1) Select the “Dash Home” button which is similar to the “Start Menu” in Windows in the top left of your desktop screen.
2) Type in “remm”
3) Select Remmina Remote Desktop.
4) Select the icon showing a paper with a plus sign to create a new connection.
5) Under “profile”:
Name: HHMI Cluster
Protocol: ssh – Secure Shell
Server: 192.112.102.21 (10.39.6.10 for JC internal users)
username: [enter your cluster username]
6) Connect
7) If a warning message saying the server is unknown appears, click ok.
8) Enter in your password and click ok.
Transfer Files from the cluster to Virtual box using sFTP
1) Click on the icon showing three gears in the top of the Remmina Remote Desktop window.
2) Select “Open Secure File Transfer”
3) Navigate within the GUI to the folder containing the file you want to download.
4) Select the file you want to download and click on the “Download” near the top of the Remmina Remote Desktop window.
OPTIONAL: Upload files from your virtual machine to the cluster
1) Navigate to the directory you wish to upload your file to.
2) Click on “Upload”
3) Navigate to the file you wish to upload.
4) Select the file.
5) Click ok
V. Command line Blast Tutorial
The Basic Local Alignment Search Tool or BLAST is easily the most common and widely used piece of bioinformatical software. BLAST can perform several different types of alignments with several different forms of output. BLAST can use either publicly available, previously created databases to compare the sequence of interest too, or it can be used with a custom database. This tutorial assumes you are comparing a sequence file called genome.fa to another set of reference sequences called reference.fa.

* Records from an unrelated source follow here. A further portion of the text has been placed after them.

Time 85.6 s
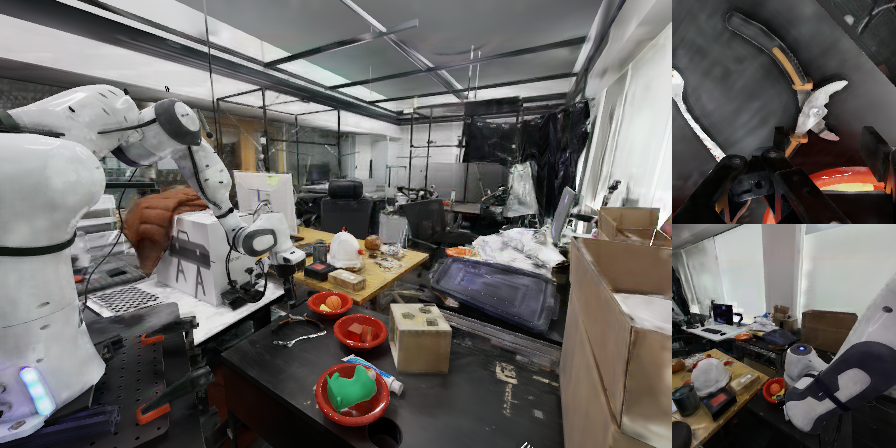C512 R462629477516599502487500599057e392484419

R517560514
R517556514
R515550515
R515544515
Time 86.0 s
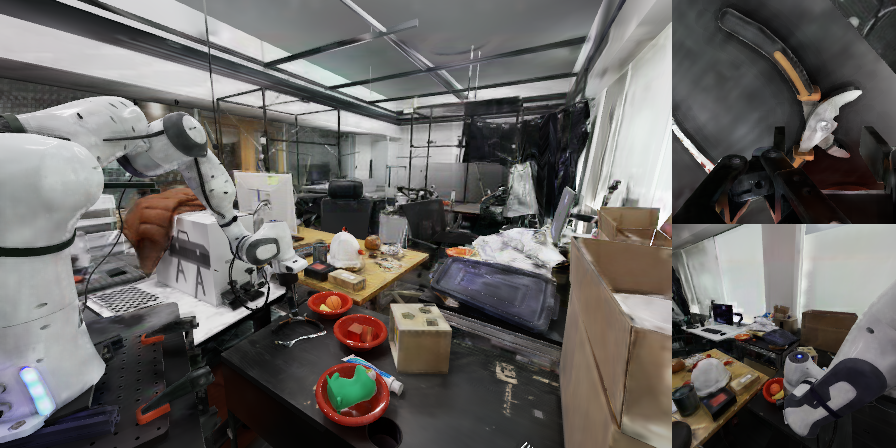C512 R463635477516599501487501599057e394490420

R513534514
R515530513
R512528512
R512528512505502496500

Creating a custom BLAST database
1) Make a directory for blast from your home page, and copy your genome.fa file from your Maker folder to blast folder. We will use the genome file to make a custom database that we can then use as a reference subject to search for a protein query (tBlastn).
$mkdir blast
$cp maker/genome.fa blast/
2) Move to your blast folder and create a BLAST database from a reference set of fasta files using genome.fa.
$cd blast
$makeblastdb -in [reference.fa] -dbtype [nucl or prot] -title [reference] -out [reference]
This will create three database files all starting with “reference” and ending in certain file extensions. If the initial sequences were proteins, dbtype would be set to prot and if they were nucleotides, dbtype would be set to nucl.

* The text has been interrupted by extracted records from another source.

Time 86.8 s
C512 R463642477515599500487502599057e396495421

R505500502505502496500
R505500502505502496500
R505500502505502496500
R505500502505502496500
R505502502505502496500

Use BLAST to align the sequence of interest to the custom database
1) Run tBlastn as follows:
$[t]blast[n p x] -query proteins.fa -db reference -out blastresults.txt -outfmt 0
The outfmt (outformat) option tells BLAST what format to output the data in. Pairwise (default or –outfmt 0) is a good way to visualize results. 7 (-outfmt 7) is a tabular output with comments indicating column titles. This is a good format for exporting to a spreadsheet.
BLAST also has options to control stringency of match between subject and query. To see the options call up the help documentation for the type of blast you are running. For example:
$tblastn –help
For example, to run the same query, but change the e-value to 1 x 10E-10:
$blastn -query genome.fa -db reference –evalue 1e-10 -out blastresults.txt -outfmt 0
Blast types
Blastn / Nucleotide query to nucleotide databaseBlastp / Protein query to protein database
Blastx / Translated nucleotide query to protein database
Tblastn / Protein query to translated nucleotide database
Tblastx / Translated nucleotide query to translated nucleotide database
VI. For Virtual Box Users: Installing software in a Linux OS
One of the most important, but often most difficult parts of doing computer work in Linux is installing new software. Since there are a wide variety of UNIX varieties (aka distributions) and each individual machine can have a different set up, programs are often written on one distribution but may not work on another. UNIX has some support for this, but installation oftentimes depends on the user first installing other programs that are required for the installed program to work properly (aka dependencies). The user must then provide certain information on their system to the program being installed in order for it to run from any directory.